When he’s not writing, Grisham serves on the board of directors of the Innocence Project and of Centurion Ministries, two national organizations dedicated to exonerating those who have been wrongfully convicted. Much of his fiction explores deep-seated problems in our criminal justice system.
Grisham lives on a farm in central Virginia.
Excerpt. © Reprinted by permission. All rights reserved.
Chapter One
The Passage
1.
None of the fifty or so guests wore shoes. The invitation specifically ruled them out. It was, after all, a beach wedding, and Mercer Mann, the bride, wanted sand between the toes. The suggested attire was beach chic, which may have had one meaning in Palm Beach and another in Malibu, and probably something else in the Hamptons. But on Camino Island it meant anything goes. But no shoes.
The bride herself wore a low-cut white linen gown with an entirely bare back, and since she had been on the island for the past two weeks she was superbly tanned and toned. Stunning. Thomas, her groom, was just as lean and bronzed. He wore a brand-new powder blue seersucker suit, a starched white dress shirt, no tie. And of course no shoes.
Thomas was just happy to be included. He and Mercer had been together for three years, sharing an apartment for the past two, and when Mercer finally got tired of waiting for a proposal she had asked him, three months earlier, “What are you doing on Saturday, June sixth, at seven p.m.?”
“Well, I don’t know. I’ll have to check.”
“Say nothing.”
“What?”
“Say you’re doing nothing.”
“Okay, I’m doing nothing. Why?”
“Because we’re getting married at the beach.”
Since he was not exactly a detail person, he had little input into the planning of the wedding. However, had he been detail-oriented it would not have mattered. Life with Mercer was wonderful in so many ways, not the least of which was the absence of responsibility for making decisions. The pressure was off.

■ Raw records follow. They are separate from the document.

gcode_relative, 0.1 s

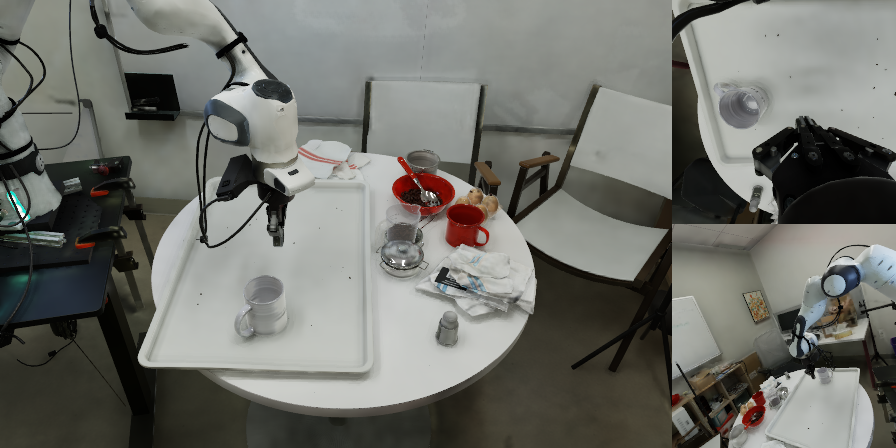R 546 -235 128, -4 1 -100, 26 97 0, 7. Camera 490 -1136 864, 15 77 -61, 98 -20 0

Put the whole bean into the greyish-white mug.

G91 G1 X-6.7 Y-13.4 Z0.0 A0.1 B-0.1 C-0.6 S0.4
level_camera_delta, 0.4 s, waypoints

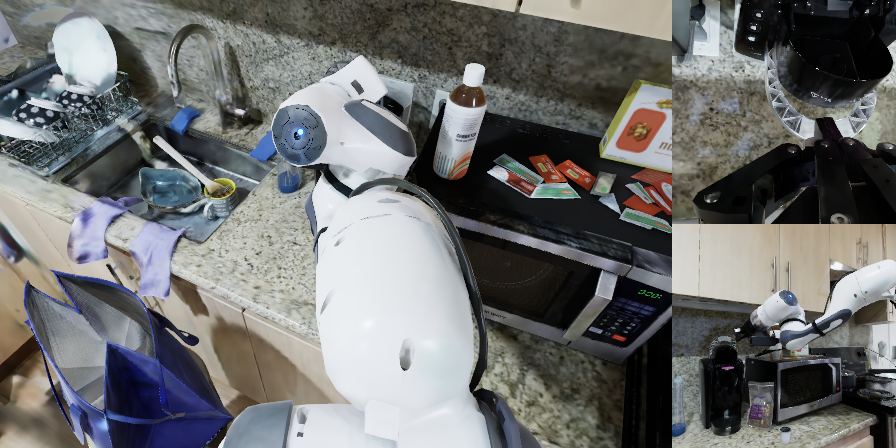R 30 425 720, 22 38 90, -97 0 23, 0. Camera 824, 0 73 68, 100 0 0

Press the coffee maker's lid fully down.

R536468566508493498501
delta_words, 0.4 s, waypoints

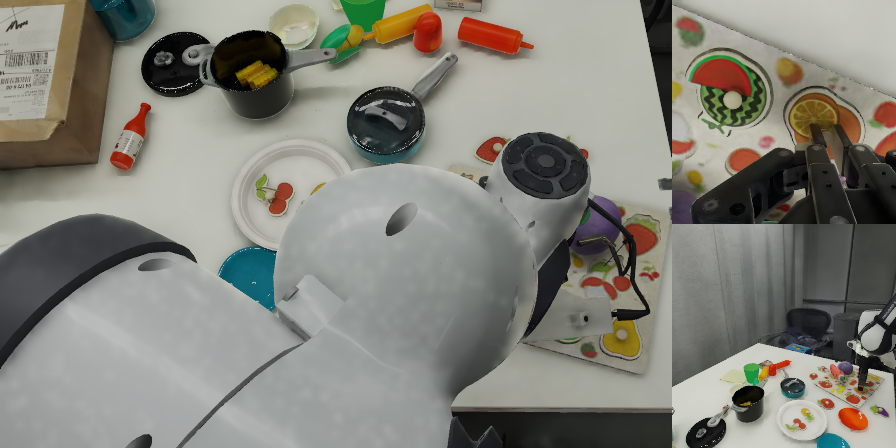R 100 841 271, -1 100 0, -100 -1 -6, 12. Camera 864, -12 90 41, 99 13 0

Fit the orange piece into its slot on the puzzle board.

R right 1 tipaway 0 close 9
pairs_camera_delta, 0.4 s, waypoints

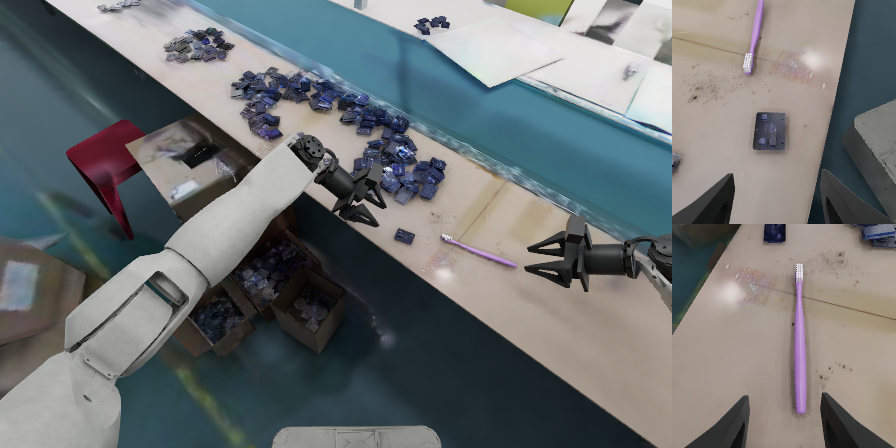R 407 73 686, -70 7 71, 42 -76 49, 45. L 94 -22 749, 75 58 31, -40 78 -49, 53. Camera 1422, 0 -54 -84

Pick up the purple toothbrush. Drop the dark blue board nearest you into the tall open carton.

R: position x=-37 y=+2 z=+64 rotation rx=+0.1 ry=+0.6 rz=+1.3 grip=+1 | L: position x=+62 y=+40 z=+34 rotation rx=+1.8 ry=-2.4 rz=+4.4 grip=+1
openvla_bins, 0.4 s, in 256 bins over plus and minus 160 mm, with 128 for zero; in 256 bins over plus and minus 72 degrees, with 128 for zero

A guitarist strummed love songs as the guests sipped champagne. She was a creative writing student of Mercer’s at Ole Miss and had volunteered for the wedding. A server in a straw hat topped off their glasses. He, too, was studying under Mercer, though she had yet to break the news that his fiction was too weird. If she were a blunt person she would point out that he was likely to earn more money tending bar at small weddings than trying to write novels, but she had yet to gain tenure or the ability to discourage students with little promise.
Mercer taught because she needed a salary. She had published a collection of short stories and two novels. She was searching for a third. Her last one, Tessa, had been a bestseller, and its success had prompted Viking Press to give her a two-book contract. Her editor at Viking was still waiting for the next story idea. So was Mercer. She had some money in the bank but not enough to retire, not enough to buy the freedom to write full-time with no worries.
A few of her guests had that freedom. Myra and Leigh, the grandes dames of the island’s literary mafia, had been together for decades and were living off royalties. Back in their glory days they had cranked out a hundred steamy romance novels under a dozen pseudonyms. Bob Cobb was an ex-felon who’d served time in a federal pen for bank fraud. He wrote hard-boiled crime stories, with a penchant for prison violence. When drinking, which was practically all the time, he claimed he had not pursued honest labor in twenty years. He was a writer! Perhaps the wealthiest of the group was Amy Slater, a young mother of three who’d hit pay dirt with a vampire series.
Amy and her husband, Dan, had taken a chunk of their money and built a splendid house on the beach, about half a mile from Mercer’s cottage. When they heard about the wedding, they insisted on hosting it along with the reception.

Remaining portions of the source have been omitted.